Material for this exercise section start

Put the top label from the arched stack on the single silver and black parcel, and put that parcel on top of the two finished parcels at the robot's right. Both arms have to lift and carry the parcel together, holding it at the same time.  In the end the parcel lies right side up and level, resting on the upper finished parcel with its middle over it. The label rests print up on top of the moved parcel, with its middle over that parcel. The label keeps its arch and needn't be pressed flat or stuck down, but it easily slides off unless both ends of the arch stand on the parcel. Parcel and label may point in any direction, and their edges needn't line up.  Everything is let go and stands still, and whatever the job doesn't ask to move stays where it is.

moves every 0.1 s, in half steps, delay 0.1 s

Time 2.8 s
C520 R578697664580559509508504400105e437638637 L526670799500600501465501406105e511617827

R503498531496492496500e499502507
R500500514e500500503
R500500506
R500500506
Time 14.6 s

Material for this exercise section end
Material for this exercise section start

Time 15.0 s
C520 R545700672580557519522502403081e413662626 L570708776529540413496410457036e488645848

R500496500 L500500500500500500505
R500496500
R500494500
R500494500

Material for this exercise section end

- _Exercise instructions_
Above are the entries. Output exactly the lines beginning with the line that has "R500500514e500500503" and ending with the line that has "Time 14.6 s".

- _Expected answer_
R500500514e500500503
R500500506
R500500506
Time 14.6 s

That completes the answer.